6. Ablation studies showed:

   • Inter-consistency selection improved MATH performance by 8.39%
   • Both MAS adjustment and reasoning process introduction contributed to performance gains
   • Performance improves with more training data and larger model sizes

Insights

This paper presents several important insights for the future of LLM-based agent systems:

1. Reframing problem paradigm: By treating MAS creation as a generative language task, the authors transform a complex engineering problem into a more tractable machine learning task.

2. Data-driven MAS creation: The approach demonstrates that LLMs can learn to generate effective multi-agent systems from examples, reducing the need for manual configuration.

3. Balance between adaptability and efficiency: MAS-GPT achieves adaptability (customized MAS for each query) while maintaining efficiency (single inference vs. multiple calls).

4. Code as universal representation: Using code as the representation medium for MAS provides a standardized, executable format that bridges the gap between description and implementation.

5. Promising scaling trends: The consistent improvement with more data and larger models suggests that MAS-GPT’s approach will continue to benefit from general advances in the field.

6. Enhancing state-of-the-art models: The ability to further enhance the capabilities of already powerful reasoning LLMs indicates that MAS-GPT’s approach is complementary to existing advances in LLM capabilities.

7. Democratization potential: By reducing both the expertise required and computational cost for creating custom multi-agent systems, this approach could significantly broaden the application of MAS technology.

Comments

This is an interesting work that uses Qwen2.5-Coder-32B-Instruct to infer the multi-agent system in a code format and in a single inference.
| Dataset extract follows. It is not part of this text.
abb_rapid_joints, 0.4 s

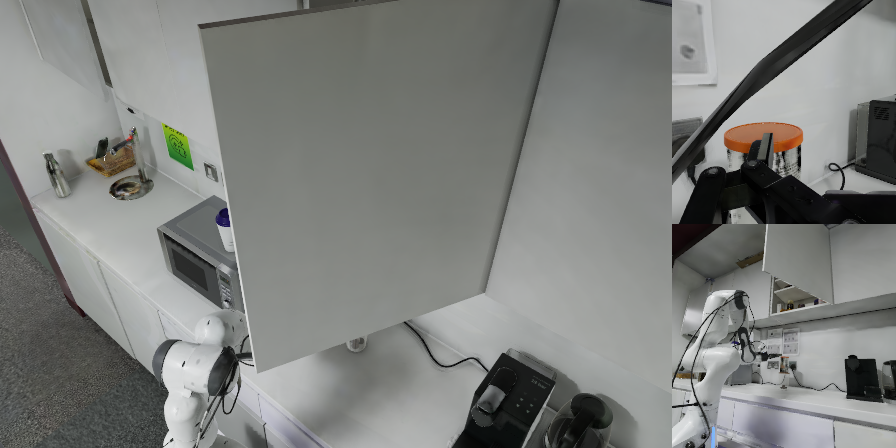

The MAS-GPT dataset construction process first collected diverse queries from public datasets and created a pool of 40+ multi-agent systems represented as Python code. Then, each query-MAS pair was automatically evaluated, with similar queries grouped together and assigned the best-performing MAS to ensure cross-consistency. Finally, advanced LLMs were used to optimize each pair by adjusting the MAS to be more query-specific and generating explanatory reasoning, resulting in approximately 11,442 training samples.